Может быть, тут Сёмкин и кое-что прибавлял, стараясь выказать себя эдаким страдальцем за правду-матку, потому что попросить из рыбнадзора могли и за печальный грех, – уже тогда, состоя на сердитой службе, начал он потихоньку заглядывать в рюмку; а потом и случай рукоприкладства оказался не первым.
Своему бывшему товарищу, отведавшему, чем пахнет мокрое весло, Сёмкин потом выговаривал: мол, не за сети угостил тебя, Халуна, а чтоб начальству не прислуживал, как лиса, чтоб не лизал ихние пятки и не прятался за жирными спинами. Хитрый Митрий, слушавший разговор Сёмкина с Петром, усмехался: мол, глаза-то надо было пошире разуть да смотреть, кого ловишь-то. Что ты им можешь сделать?! Да им эту рыбеху на тарелочке поднесут да еще и с поклоном подадут: кушайте на здоровье, дорогой Исай Самуилович, кушайте, не подавитесь. Они даже и просить не будут, люди сами принесут. Да не окуня паршивого, бери выше, – омулька им подкинут, кету, горбушу, икру в банках. Что им наш окунь вонький?! Они же выгребли прохладиться, выпить на бережку, рыбку поесть с рожней. Куда ты полез?! Одно слово, контуженый.
И круто, как раньше гонял рыбаков, загулял бывший рыбинспектор, загулял во всю ивановскую, – вернее, во всю широкую сосновоозёрскую, что и не унять, не осадить, потому что, казалось, останови, разогнавшееся сердце не вытерпит, лопнет от напряжения. В перерывах от запоя Сёмкин клал и ладил печки – так и запомнился всем: высокий, костистый, с лихо закрученными, дожелта прокуренными усами, запорошенный известкой и с мастерком в руках.
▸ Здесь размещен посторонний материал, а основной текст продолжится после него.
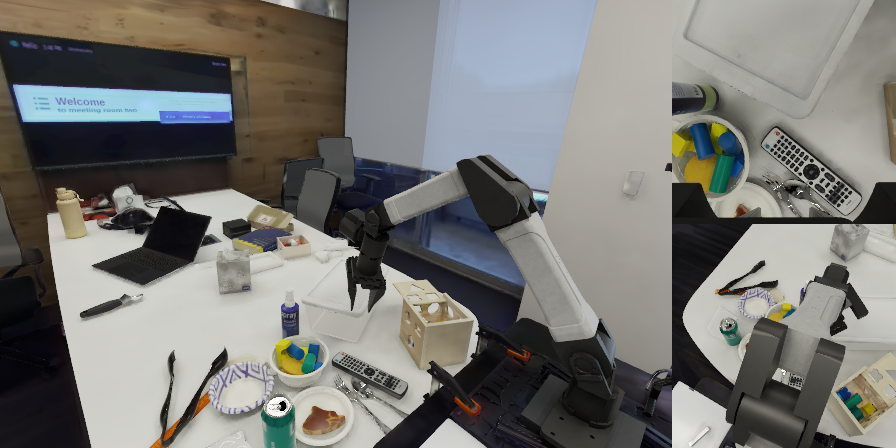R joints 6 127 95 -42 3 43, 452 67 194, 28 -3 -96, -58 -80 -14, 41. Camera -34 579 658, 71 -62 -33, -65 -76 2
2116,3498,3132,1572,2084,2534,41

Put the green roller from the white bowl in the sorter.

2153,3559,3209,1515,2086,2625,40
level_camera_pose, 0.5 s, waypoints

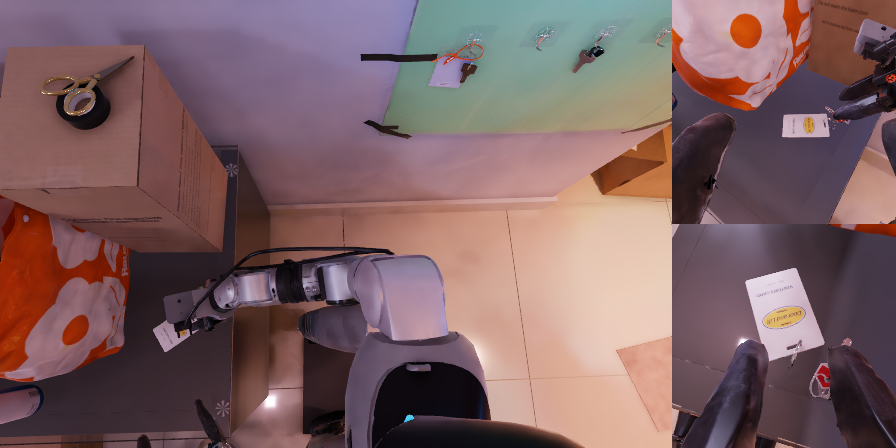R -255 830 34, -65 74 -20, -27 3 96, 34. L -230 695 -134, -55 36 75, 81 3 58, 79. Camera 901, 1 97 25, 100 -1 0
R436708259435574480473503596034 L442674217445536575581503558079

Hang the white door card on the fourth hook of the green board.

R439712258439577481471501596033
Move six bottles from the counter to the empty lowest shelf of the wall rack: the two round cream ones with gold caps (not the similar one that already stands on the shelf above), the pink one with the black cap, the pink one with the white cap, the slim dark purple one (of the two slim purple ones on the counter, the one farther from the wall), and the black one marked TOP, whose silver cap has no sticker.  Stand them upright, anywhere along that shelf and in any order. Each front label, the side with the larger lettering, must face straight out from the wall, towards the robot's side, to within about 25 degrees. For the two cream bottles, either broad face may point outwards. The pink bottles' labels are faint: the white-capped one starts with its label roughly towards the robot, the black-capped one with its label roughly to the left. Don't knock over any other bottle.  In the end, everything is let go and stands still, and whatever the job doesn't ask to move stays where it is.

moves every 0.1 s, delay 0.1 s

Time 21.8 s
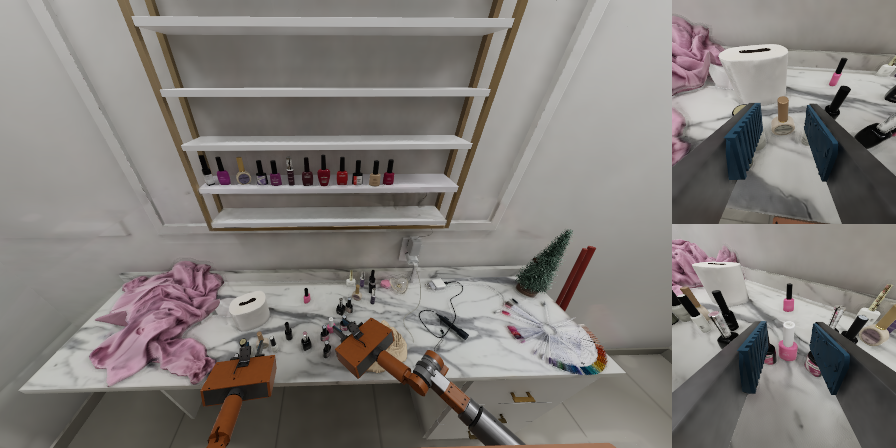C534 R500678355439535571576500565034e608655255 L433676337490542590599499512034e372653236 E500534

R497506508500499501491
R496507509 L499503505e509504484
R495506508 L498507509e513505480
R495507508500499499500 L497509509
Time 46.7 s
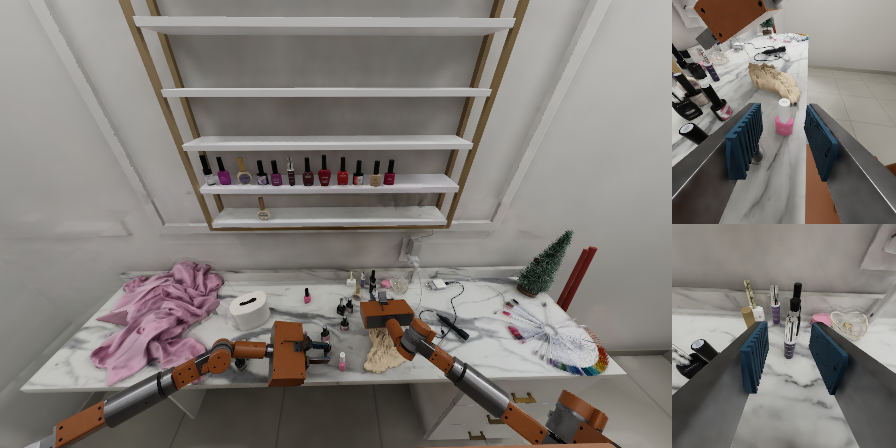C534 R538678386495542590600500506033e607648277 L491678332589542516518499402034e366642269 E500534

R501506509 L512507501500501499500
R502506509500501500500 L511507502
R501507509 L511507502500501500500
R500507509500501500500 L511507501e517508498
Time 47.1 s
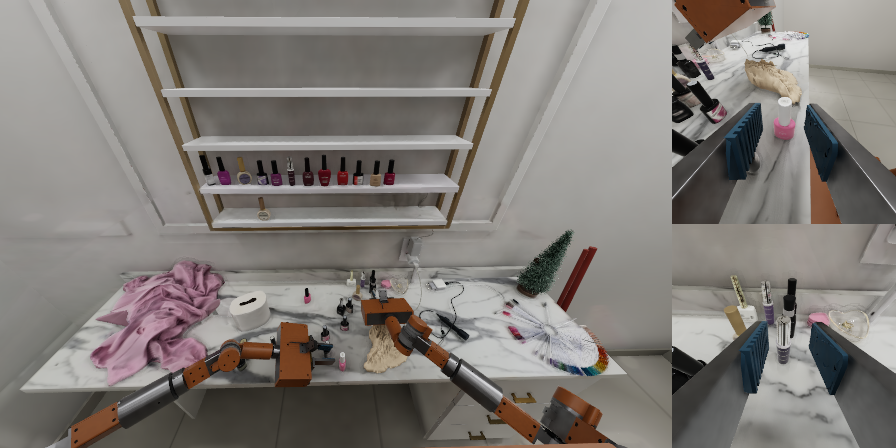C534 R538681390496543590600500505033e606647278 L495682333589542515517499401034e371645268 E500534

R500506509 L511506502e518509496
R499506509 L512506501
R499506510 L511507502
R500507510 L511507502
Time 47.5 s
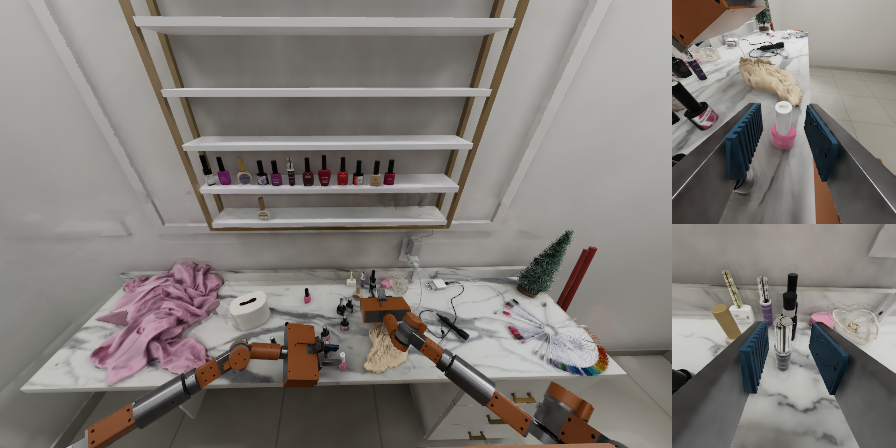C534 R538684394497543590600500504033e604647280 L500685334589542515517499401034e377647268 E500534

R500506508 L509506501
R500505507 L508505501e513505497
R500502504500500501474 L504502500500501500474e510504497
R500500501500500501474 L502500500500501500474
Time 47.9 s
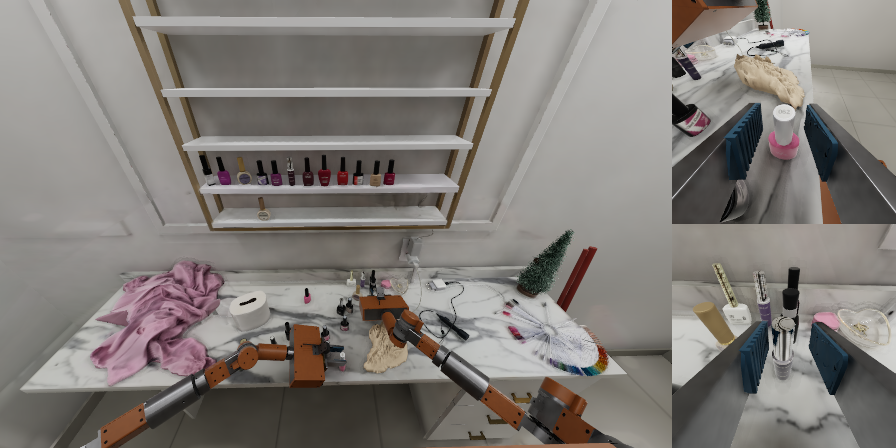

Добрый он был печник или так себе, бог весть, но чуть ли один на весь околоток, и тут, как ни крути ни верти, а всё к нему же и приткнешься. Перво-наперво надо было застать его до открытия винополки, где он отирался ни свет ни заря, поджидая рюмку, и уж лучше опохмелить, а на вечер посулить уже законную бутылку – сверх бутылки он и брал-то некорыстно. Когда же в загуле неожиданно случались большие перекуры, ходил он по деревне как в воду опущенный, нелюдимый, слова путного из него не выдавишь, злой на весь белый свет, потому что, наверно, на себя самого был во сто крат злее, но работал о такую пору, как вол, – клал и ладил печки не только в Сосново-Озёрске, но и в ближайших деревеньках, в рыбацких поселках, на бурятских гуртах. Райкомхоз, где он и числился печником, не мог нарадоваться на дюжего, безотказного работника, а жена, измотанная вечной домашней гулянкой, нуждой, теперь же принимая из трезвых мужниных рук завидные деньги, от счастья не знала, в какой угол посадить, чем отпотчевать, чем угодить, хотя нет-нет да и с тоской поглядывала в окошко, словно откуда-то из середины деревни поджидая привычную беду. И беда, хмельная, косматая, бранливая, не заставив себя долго ждать, вскоре являлась: приработав деньжонок, поправив хозяйство, накосив сенца корове, козам, одыбав немного, Сёмкин опять начинал томиться размеренной жизнью, и опять заводил горькую песню, и опять для невеселого назидания степноозерским мужичкам, при случае тоже не дуракам выпить, под вечер засыпал на своем привычном месте у винополки.